LGC’s commentary on the demise of a troubled Northamptonshire CC
Financial fallout #1: Northants district leaders rail against reorganisation
Financial fallout #2: Rob Whiteman: Northants is not alone in its precarious position
Financial fallout #3: Analysis: ‘No sanctions for failure’ revealed in inspector’s report
Northamptonshire CC may enter the history books as the Carillion of local government.
The parallels are uncanny – both until recently boasted of their economic health and business innovations and ploughed on blithely disregarding warnings of financial disaster.
Both are also destined for the corporate knacker’s yard.
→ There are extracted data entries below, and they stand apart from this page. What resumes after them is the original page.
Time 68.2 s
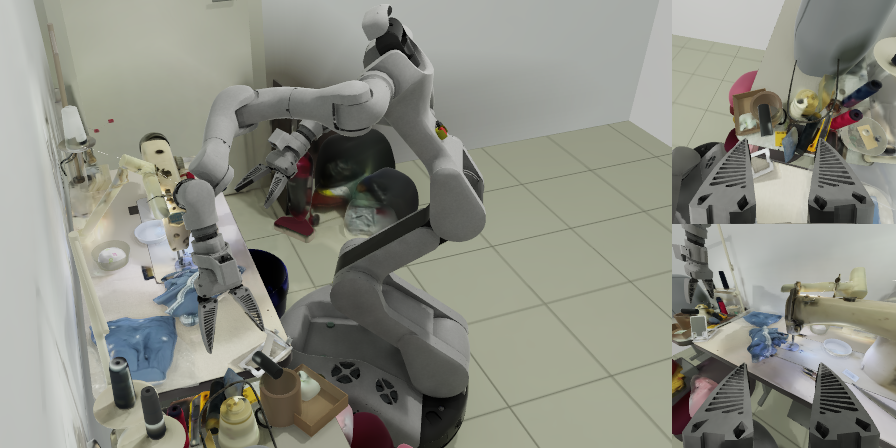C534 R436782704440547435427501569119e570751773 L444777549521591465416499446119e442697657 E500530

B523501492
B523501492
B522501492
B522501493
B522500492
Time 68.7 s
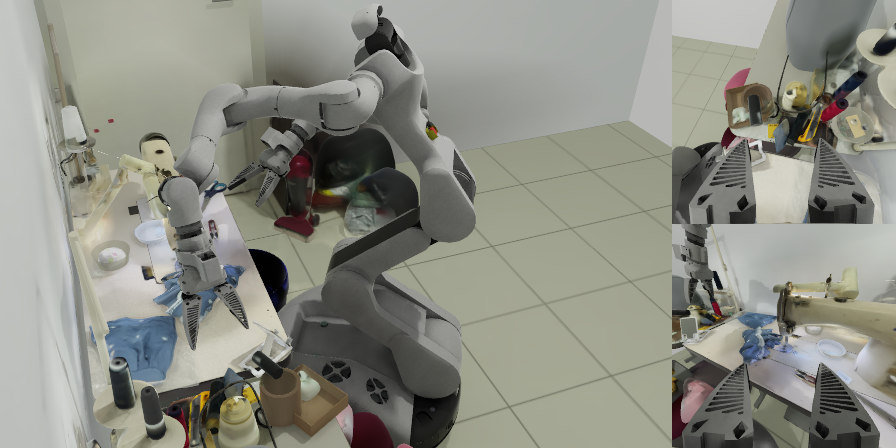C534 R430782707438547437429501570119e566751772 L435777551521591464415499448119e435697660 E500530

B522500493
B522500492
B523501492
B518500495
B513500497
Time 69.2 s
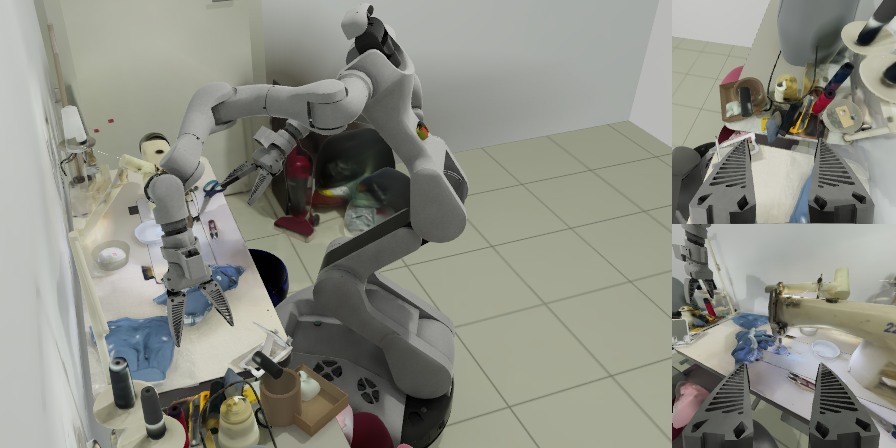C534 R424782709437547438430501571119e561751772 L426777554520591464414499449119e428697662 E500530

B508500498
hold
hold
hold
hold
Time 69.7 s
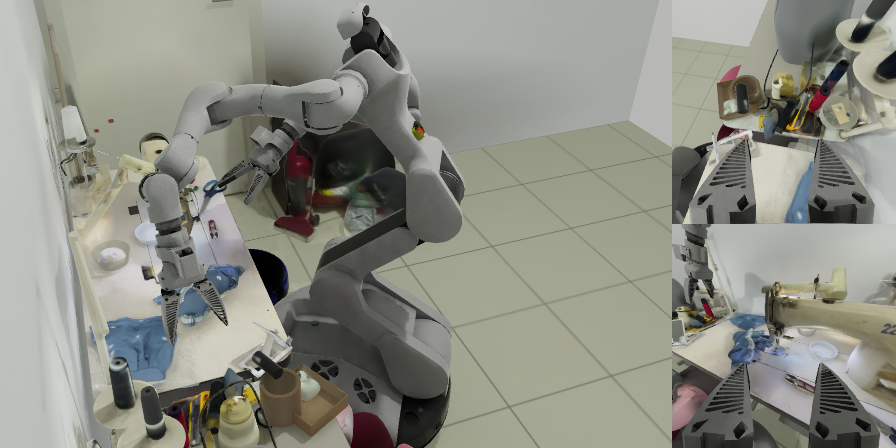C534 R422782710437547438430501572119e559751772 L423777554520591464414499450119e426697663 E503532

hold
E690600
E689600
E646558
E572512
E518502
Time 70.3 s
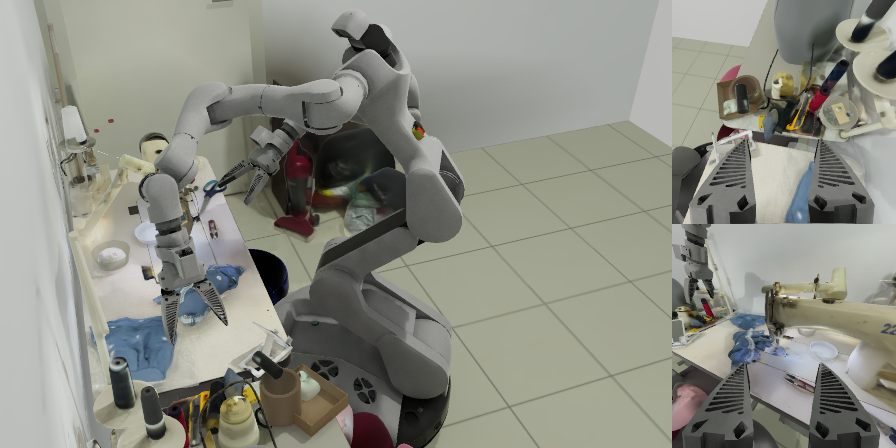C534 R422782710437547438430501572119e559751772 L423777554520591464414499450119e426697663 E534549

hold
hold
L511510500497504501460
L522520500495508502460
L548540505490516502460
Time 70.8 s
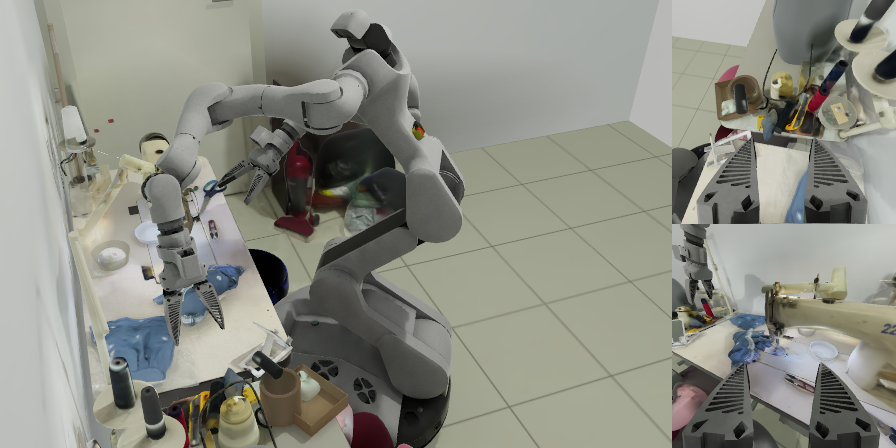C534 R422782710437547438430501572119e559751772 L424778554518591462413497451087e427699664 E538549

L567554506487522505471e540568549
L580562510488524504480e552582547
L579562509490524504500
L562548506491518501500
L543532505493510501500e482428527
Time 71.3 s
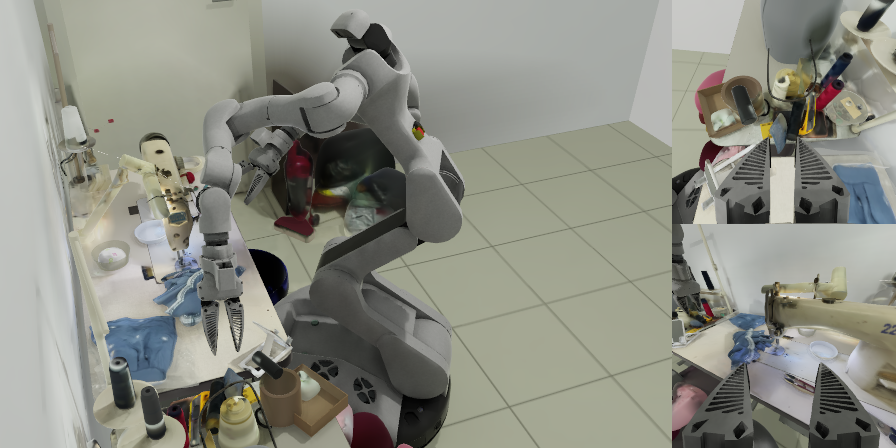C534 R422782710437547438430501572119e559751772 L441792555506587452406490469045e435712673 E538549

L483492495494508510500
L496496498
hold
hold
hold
Carillion is a vestige being liquidated and Northamptonshire will - barring some surprise government decision - be split into two unitaries, government-appointed inspector Max Caller having reached the startling conclusion that it is beyond saving.
Northamptonshire’s collapse will be blamed by some on government cuts and rising social care costs.
But, as Mr Caller found, it was not notably disadvantaged compared with other councils and its demise was not inevitable.
His report itemises a chamber of horrors in which financial control was lacking, questions were discouraged, councillors silenced, information withheld, and yet a gung-ho political leadership and management ignored its tottering finances while pursuing a mass outsourcing that lacked rationale.
Mr Caller did not hold back in the aghast tones of his report, but there is one issue left rather unexplored.
The Northamptonshire fiasco took place with scrutiny committees, audit firms, the government, opposition parties and local media all in theory ready to sound alarms or blow whistles.
Despite this theoretical volume of oversight, the report suggests none of it happened effectively except possibly from the districts, with which Northamptonshire has long had sulphurous relations.
Even formal warnings from auditor KPMG went into the category of “how fascinating, now go away we really are very busy”.
Backbench councillors had information withheld which other councils would normally have at least put as a confidential agenda item – something Mr Caller said was “just wrong”.
Questions from managers were ignored in an atmosphere where “challenge and criticism were to be discouraged as senior members and officers knew best”.
Mr Caller noted when the LGA was invited to undertake a peer review of the financial situation, chief executive Paul Blantern “did not think it important enough to be in the country for the whole of the review period or the feedback session”. Interestingly, after Mr Blantern resigned in October his interim successor Damon Lawrenson was abroad when a section 114 notice was issued in February, limiting council spending.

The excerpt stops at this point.